Toutefois, la production électrique en France ne dégage pas de CO2, car 80 % est produite par le nucléaire «énergie soi-disant propre » mais dangereuse (souvenons nous de Tchernobyl). Surtout, le nucléaire produit des déchets radioactifs pendant plusieurs siècles.

Il existe bien des alternatives pour produire de l’électricité appelée « énergie renouvelable » par exemple, les éoliennes. Mais dans notre région, nous avons une opposition farouche à l’installation de parcs éoliens, sous prétexte que cela abîme le paysage : comme si une centrale nucléaire ou des lignes à haute tension s’intègrent-elles bien au paysage ? Deuxième argument, cela rapporte à des sociétés capitalistes, comme si le pétrole ne rapporte rien aux Compagnies pétrolières. On argue en plus que certaines financent des terroristes comme Ben Laden, ou des dictateurs.

Il existe aussi des panneaux photovoltaïques produisant de l’électricité mais surtout à l’échelle individuelle, et pour l’instant la rentabilité est faible. Il faut compter une quinzaine d’années pour amortir leur investissement.
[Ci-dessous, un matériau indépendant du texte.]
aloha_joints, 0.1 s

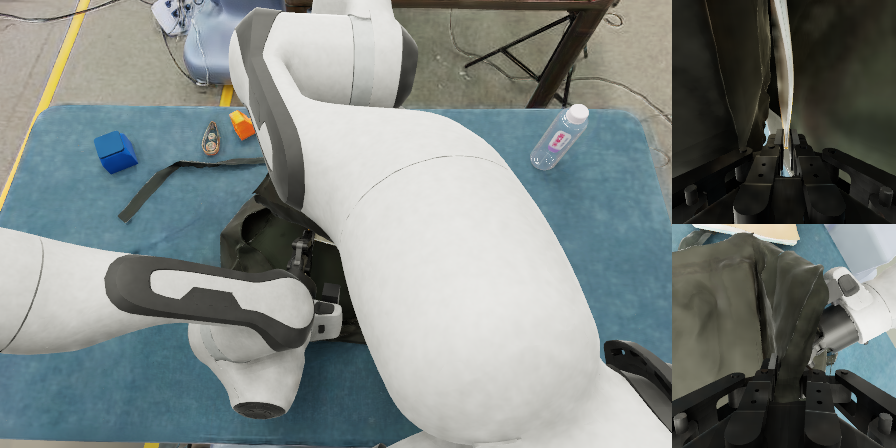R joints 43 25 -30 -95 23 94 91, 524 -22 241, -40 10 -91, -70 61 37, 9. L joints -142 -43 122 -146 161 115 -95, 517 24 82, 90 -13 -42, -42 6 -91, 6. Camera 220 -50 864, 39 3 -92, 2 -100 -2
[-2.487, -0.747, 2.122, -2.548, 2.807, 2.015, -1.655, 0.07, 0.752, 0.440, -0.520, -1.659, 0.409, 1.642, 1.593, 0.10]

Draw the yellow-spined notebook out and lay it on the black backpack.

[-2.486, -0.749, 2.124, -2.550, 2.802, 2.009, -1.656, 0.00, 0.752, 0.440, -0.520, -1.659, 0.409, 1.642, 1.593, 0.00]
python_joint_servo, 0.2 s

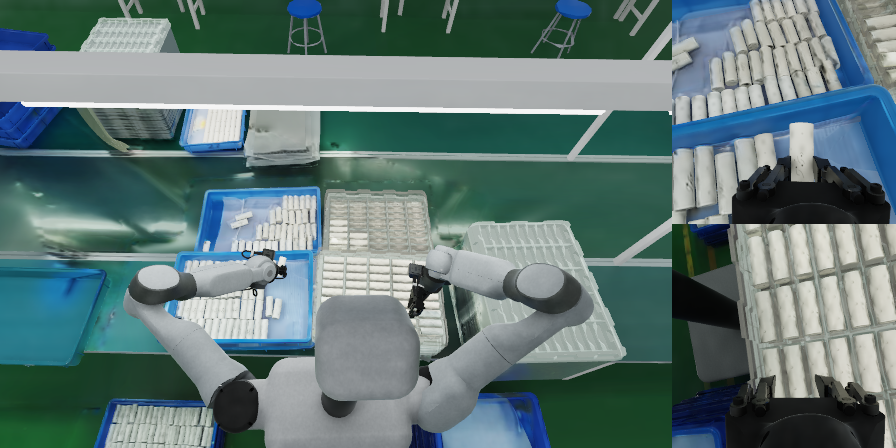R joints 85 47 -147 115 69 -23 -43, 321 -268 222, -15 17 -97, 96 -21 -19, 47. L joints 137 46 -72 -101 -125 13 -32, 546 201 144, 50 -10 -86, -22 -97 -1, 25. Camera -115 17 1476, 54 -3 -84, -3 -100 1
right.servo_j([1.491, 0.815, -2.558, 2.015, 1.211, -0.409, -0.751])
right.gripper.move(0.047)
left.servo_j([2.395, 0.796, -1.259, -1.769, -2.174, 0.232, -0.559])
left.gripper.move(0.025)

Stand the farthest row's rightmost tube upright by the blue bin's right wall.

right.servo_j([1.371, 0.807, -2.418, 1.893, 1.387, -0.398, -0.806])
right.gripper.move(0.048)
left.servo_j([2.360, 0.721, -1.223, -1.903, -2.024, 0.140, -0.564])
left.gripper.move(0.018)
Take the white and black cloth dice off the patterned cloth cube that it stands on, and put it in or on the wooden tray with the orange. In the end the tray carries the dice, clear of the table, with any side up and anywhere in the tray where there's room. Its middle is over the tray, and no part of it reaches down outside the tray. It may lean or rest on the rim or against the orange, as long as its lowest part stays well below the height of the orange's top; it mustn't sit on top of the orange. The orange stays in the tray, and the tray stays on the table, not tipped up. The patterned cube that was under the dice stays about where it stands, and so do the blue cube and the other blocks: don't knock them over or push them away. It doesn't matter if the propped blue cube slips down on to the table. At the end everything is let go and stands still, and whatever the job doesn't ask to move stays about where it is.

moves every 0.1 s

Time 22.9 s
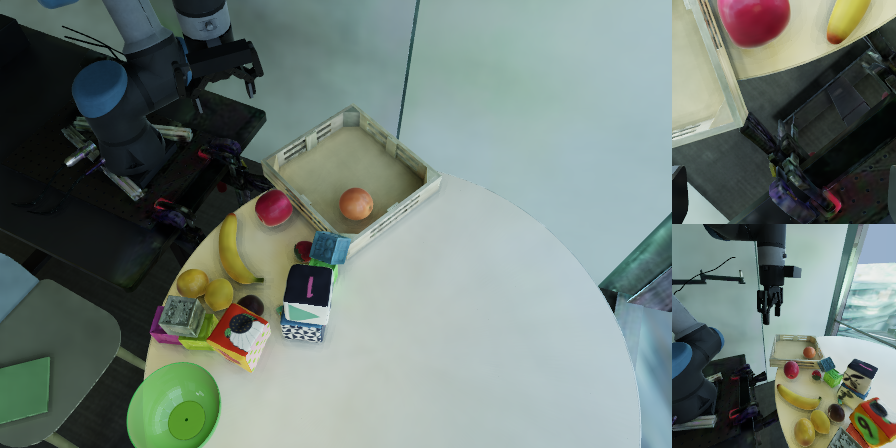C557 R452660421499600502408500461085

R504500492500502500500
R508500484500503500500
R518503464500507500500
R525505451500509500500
La rentabilité devrait s’améliorer avec les nouveaux matériels annoncés sur le marché dans les années à venir.

Nous avons depuis longtemps, dans notre région, les centrales hydrauliques produisant de l’électricité. Heureusement qu’elles existent depuis longtemps car s’il fallait les construite maintenant, ce serait impossible, car cela soulèverait aussi une opposition farouche.

Barrage des Pradeaux conçu pour la production d’électricité

Nous pourrions  être dans notre vallée d’Ambert, pratiquement autonomes en additionnant les trois énergies renouvelables hydraulique, éolienne et solaire à petite échelle qui pourraient se compléter au gré de la météo,  (pluie, vent, soleil), et ne pas avoir des lignes hautes tensions, qui elles, par contre, défigurent la région. Mais c’est sans compter sur une minorité qui crie très fort, chaque fois qu’un projet souhaite s’installer, et préfère de loin, tout en se disant écologiste, utiliser l’énergie nucléaire et donner de l’argent au grandes sociétés  de pétrole (allez y comprendre quelque chose).
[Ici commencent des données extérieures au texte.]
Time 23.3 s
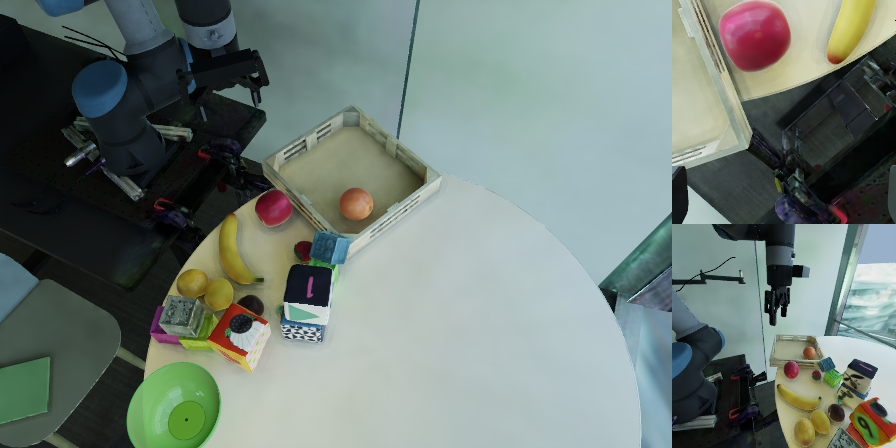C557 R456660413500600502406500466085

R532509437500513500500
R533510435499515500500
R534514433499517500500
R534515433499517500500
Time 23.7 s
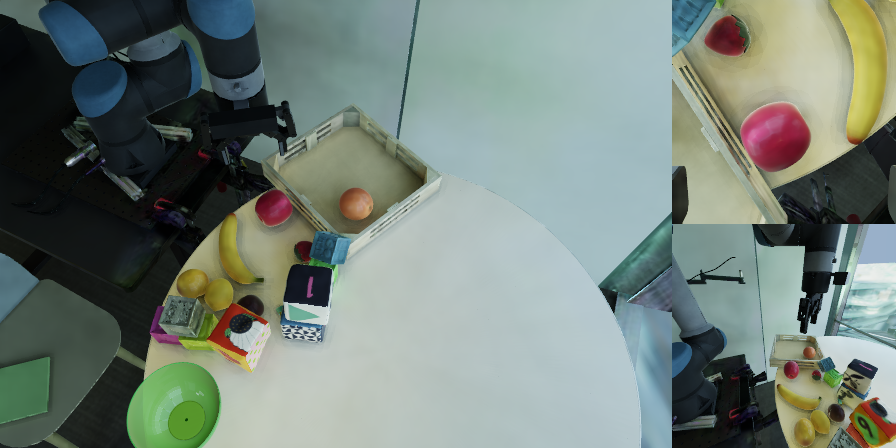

Même, le parc Livradois-Forez, grand donneur de leçons pour la protection de l’environnement s’est opposé aux projets éoliens, Alors qu’il a construit une maison du parc s’intégrant dans l’environnement, mais où l’énergie du chauffage est le pétrole, pas au bois ! N’en avons-nous pas assez dans la région ?...

Je garde espoir que les mentalités pourront changer et les énergies renouvelables deviendront indispensables.